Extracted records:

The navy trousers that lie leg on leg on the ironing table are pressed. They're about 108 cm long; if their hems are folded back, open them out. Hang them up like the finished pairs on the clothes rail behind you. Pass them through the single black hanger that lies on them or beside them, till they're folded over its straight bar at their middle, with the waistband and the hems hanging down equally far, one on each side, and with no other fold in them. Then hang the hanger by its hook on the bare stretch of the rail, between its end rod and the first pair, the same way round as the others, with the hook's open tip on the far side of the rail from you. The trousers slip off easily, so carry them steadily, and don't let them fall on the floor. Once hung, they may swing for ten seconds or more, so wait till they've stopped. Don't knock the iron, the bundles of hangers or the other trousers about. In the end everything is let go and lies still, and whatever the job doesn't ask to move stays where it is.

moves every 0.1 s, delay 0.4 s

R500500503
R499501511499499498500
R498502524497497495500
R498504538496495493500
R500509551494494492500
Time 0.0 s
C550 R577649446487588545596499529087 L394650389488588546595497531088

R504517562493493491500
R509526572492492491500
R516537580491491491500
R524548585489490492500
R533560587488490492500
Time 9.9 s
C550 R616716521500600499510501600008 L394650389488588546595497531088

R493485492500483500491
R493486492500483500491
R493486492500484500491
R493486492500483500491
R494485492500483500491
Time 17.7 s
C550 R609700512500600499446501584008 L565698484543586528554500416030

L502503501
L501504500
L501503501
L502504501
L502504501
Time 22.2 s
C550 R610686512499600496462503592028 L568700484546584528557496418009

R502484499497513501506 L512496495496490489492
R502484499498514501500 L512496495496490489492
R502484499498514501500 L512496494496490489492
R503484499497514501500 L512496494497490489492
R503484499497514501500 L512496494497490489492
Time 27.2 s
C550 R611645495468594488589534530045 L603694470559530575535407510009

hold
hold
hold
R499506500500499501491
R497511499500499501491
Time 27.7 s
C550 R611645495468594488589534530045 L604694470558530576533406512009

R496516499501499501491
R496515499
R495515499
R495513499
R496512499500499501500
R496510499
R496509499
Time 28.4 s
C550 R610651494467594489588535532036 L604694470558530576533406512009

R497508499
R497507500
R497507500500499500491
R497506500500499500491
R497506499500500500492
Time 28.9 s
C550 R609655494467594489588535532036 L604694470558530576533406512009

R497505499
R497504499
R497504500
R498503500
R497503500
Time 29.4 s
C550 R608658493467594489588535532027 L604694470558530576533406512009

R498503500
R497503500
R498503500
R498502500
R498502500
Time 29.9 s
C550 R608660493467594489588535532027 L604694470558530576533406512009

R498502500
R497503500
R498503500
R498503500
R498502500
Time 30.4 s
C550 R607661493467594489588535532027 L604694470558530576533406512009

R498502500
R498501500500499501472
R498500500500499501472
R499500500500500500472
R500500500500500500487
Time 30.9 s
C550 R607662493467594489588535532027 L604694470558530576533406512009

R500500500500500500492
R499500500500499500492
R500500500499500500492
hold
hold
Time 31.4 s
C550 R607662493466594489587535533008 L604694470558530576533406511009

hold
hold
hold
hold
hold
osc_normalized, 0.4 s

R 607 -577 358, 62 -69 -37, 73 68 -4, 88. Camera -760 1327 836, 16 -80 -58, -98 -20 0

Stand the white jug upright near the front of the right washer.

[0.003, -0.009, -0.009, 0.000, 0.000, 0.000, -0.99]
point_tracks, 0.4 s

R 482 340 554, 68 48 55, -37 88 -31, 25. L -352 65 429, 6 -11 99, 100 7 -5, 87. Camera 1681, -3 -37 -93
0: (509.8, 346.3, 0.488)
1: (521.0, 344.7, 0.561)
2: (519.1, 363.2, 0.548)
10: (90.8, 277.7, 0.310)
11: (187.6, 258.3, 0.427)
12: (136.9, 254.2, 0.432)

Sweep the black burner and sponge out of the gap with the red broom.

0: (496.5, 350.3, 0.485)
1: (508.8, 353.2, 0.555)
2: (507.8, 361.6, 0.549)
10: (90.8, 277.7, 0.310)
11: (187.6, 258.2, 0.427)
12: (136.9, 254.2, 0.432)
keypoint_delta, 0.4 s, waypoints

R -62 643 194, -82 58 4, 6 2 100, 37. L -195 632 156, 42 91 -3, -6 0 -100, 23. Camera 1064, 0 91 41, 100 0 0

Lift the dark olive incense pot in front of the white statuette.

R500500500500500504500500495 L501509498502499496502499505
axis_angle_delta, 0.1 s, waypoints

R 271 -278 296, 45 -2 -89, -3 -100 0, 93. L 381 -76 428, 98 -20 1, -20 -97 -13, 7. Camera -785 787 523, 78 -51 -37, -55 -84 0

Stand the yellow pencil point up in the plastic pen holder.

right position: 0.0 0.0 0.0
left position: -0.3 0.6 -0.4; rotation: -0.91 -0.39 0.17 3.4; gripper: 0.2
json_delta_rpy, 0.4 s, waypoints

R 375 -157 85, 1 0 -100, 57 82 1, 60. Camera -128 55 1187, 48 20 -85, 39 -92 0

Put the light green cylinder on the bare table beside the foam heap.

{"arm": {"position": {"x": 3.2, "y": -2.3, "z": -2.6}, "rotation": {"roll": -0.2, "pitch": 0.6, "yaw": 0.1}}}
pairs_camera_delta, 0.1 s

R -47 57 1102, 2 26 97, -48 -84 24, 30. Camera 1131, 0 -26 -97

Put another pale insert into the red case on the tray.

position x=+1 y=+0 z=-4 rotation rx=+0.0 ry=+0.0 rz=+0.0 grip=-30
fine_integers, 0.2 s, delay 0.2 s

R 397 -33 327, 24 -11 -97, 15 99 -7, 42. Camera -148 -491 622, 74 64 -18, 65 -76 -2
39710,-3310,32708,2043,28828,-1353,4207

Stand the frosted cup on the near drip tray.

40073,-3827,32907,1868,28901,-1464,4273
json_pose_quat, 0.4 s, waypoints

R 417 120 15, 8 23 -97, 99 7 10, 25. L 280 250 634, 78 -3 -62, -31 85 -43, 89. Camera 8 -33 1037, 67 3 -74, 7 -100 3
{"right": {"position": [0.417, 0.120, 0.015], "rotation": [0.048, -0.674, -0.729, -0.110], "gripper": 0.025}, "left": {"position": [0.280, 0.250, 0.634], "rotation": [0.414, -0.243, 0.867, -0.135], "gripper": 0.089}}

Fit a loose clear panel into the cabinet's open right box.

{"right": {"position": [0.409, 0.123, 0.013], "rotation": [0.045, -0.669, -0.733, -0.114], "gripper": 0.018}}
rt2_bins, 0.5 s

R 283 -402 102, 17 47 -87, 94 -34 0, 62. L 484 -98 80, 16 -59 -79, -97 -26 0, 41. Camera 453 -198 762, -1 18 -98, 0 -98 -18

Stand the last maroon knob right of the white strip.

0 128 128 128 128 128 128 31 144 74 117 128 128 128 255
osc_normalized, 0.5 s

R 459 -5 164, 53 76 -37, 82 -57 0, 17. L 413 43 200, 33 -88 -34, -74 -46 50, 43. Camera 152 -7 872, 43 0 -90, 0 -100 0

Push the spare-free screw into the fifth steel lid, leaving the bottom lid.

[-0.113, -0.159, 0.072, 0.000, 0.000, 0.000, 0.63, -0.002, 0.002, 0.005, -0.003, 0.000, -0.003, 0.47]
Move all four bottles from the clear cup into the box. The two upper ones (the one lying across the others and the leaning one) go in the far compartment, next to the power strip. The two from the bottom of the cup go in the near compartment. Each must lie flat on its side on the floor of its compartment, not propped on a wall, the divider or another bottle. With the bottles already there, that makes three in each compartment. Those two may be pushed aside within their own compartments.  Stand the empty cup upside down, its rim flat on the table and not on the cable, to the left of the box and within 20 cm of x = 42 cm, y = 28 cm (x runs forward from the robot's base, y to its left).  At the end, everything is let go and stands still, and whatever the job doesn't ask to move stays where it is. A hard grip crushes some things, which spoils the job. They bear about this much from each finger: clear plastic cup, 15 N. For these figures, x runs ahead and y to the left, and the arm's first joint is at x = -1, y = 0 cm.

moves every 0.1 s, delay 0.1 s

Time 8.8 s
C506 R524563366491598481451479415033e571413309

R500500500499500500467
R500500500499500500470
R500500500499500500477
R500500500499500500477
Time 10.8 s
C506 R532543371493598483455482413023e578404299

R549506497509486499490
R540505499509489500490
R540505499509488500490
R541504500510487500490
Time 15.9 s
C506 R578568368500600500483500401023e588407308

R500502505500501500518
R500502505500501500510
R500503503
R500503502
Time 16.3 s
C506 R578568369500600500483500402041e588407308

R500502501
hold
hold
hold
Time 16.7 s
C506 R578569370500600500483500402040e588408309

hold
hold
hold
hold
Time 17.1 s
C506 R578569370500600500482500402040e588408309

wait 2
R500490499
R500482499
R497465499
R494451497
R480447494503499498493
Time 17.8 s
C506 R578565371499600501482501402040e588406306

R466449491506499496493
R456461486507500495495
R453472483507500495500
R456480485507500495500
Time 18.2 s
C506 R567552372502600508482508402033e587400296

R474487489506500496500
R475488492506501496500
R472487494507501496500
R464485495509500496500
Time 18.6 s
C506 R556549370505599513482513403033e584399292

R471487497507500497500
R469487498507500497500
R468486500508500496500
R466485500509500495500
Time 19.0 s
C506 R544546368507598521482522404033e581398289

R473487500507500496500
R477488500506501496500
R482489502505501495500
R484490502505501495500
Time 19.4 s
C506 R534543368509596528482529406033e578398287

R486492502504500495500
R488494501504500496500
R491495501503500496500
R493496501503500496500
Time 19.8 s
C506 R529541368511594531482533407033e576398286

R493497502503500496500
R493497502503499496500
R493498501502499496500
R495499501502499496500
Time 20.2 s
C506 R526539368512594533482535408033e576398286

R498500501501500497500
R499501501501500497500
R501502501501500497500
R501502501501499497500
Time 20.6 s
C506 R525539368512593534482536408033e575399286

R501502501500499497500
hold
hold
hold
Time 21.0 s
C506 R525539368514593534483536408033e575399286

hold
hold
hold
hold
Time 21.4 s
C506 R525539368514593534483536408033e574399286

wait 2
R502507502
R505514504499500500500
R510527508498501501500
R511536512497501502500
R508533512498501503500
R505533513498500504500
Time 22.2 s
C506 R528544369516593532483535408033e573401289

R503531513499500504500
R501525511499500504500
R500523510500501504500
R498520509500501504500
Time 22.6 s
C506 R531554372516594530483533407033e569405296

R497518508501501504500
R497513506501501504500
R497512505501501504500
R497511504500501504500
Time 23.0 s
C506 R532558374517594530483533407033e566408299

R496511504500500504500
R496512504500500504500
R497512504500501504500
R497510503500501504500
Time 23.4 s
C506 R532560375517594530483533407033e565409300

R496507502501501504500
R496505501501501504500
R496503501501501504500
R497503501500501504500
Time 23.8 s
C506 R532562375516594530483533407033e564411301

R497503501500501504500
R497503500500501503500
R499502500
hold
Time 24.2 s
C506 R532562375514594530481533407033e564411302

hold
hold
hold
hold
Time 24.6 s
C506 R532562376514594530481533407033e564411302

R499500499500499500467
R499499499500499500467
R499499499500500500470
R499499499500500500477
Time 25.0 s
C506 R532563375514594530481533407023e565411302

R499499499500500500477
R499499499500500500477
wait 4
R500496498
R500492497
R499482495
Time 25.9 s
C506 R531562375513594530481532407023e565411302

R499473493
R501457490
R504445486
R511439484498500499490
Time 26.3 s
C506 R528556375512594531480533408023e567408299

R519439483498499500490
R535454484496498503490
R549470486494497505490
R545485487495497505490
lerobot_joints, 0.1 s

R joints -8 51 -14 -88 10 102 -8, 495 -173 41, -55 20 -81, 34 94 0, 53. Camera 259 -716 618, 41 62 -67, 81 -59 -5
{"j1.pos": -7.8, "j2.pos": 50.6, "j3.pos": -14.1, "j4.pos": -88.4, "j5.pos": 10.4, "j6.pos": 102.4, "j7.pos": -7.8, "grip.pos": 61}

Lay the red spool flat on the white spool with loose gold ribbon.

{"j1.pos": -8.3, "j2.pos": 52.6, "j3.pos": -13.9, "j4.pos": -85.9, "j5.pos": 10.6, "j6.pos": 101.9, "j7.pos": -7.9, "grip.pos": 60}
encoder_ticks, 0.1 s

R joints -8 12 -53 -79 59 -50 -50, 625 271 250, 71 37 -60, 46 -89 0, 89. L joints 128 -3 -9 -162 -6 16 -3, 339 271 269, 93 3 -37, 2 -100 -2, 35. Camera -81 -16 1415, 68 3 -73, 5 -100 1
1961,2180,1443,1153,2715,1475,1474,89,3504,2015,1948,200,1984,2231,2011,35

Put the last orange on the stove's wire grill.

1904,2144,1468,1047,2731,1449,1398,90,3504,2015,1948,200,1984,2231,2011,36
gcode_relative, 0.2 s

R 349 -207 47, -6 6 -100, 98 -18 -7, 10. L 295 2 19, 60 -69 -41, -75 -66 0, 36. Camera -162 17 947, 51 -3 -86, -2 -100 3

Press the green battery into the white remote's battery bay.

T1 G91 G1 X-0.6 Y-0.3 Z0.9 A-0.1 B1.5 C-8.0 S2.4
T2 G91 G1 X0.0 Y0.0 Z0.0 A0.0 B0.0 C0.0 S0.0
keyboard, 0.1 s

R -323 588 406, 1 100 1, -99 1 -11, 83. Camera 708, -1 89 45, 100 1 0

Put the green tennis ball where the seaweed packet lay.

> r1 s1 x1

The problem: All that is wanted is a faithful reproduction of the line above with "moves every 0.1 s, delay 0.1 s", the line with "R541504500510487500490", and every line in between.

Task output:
moves every 0.1 s, delay 0.1 s

Time 8.8 s
C506 R524563366491598481451479415033e571413309

R500500500499500500467
R500500500499500500470
R500500500499500500477
R500500500499500500477
Time 10.8 s
C506 R532543371493598483455482413023e578404299

R549506497509486499490
R540505499509489500490
R540505499509488500490
R541504500510487500490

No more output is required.